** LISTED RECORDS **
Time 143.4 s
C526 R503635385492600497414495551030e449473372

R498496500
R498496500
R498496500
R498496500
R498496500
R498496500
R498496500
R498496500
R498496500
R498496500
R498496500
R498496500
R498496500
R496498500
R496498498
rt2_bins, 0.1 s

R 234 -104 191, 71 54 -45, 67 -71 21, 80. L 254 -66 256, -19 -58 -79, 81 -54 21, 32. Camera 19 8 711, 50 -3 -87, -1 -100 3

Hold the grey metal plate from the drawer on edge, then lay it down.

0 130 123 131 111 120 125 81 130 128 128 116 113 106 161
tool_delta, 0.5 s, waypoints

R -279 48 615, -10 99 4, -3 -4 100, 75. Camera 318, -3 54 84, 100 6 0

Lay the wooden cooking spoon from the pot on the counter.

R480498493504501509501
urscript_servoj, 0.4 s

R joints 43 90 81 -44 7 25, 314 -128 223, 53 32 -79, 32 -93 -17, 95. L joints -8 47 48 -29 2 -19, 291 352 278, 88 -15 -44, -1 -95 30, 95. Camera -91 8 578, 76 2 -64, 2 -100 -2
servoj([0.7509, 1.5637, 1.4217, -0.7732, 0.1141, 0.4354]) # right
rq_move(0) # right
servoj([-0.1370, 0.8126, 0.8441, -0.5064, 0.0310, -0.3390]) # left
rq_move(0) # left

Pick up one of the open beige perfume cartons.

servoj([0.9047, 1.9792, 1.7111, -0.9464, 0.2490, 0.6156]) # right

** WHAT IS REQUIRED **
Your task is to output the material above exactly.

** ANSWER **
Time 143.4 s
C526 R503635385492600497414495551030e449473372

R498496500
R498496500
R498496500
R498496500
R498496500
R498496500
R498496500
R498496500
R498496500
R498496500
R498496500
R498496500
R498496500
R496498500
R496498498
rt2_bins, 0.1 s

R 234 -104 191, 71 54 -45, 67 -71 21, 80. L 254 -66 256, -19 -58 -79, 81 -54 21, 32. Camera 19 8 711, 50 -3 -87, -1 -100 3

Hold the grey metal plate from the drawer on edge, then lay it down.

0 130 123 131 111 120 125 81 130 128 128 116 113 106 161
tool_delta, 0.5 s, waypoints

R -279 48 615, -10 99 4, -3 -4 100, 75. Camera 318, -3 54 84, 100 6 0

Lay the wooden cooking spoon from the pot on the counter.

R480498493504501509501
urscript_servoj, 0.4 s

R joints 43 90 81 -44 7 25, 314 -128 223, 53 32 -79, 32 -93 -17, 95. L joints -8 47 48 -29 2 -19, 291 352 278, 88 -15 -44, -1 -95 30, 95. Camera -91 8 578, 76 2 -64, 2 -100 -2
servoj([0.7509, 1.5637, 1.4217, -0.7732, 0.1141, 0.4354]) # right
rq_move(0) # right
servoj([-0.1370, 0.8126, 0.8441, -0.5064, 0.0310, -0.3390]) # left
rq_move(0) # left

Pick up one of the open beige perfume cartons.

servoj([0.9047, 1.9792, 1.7111, -0.9464, 0.2490, 0.6156]) # right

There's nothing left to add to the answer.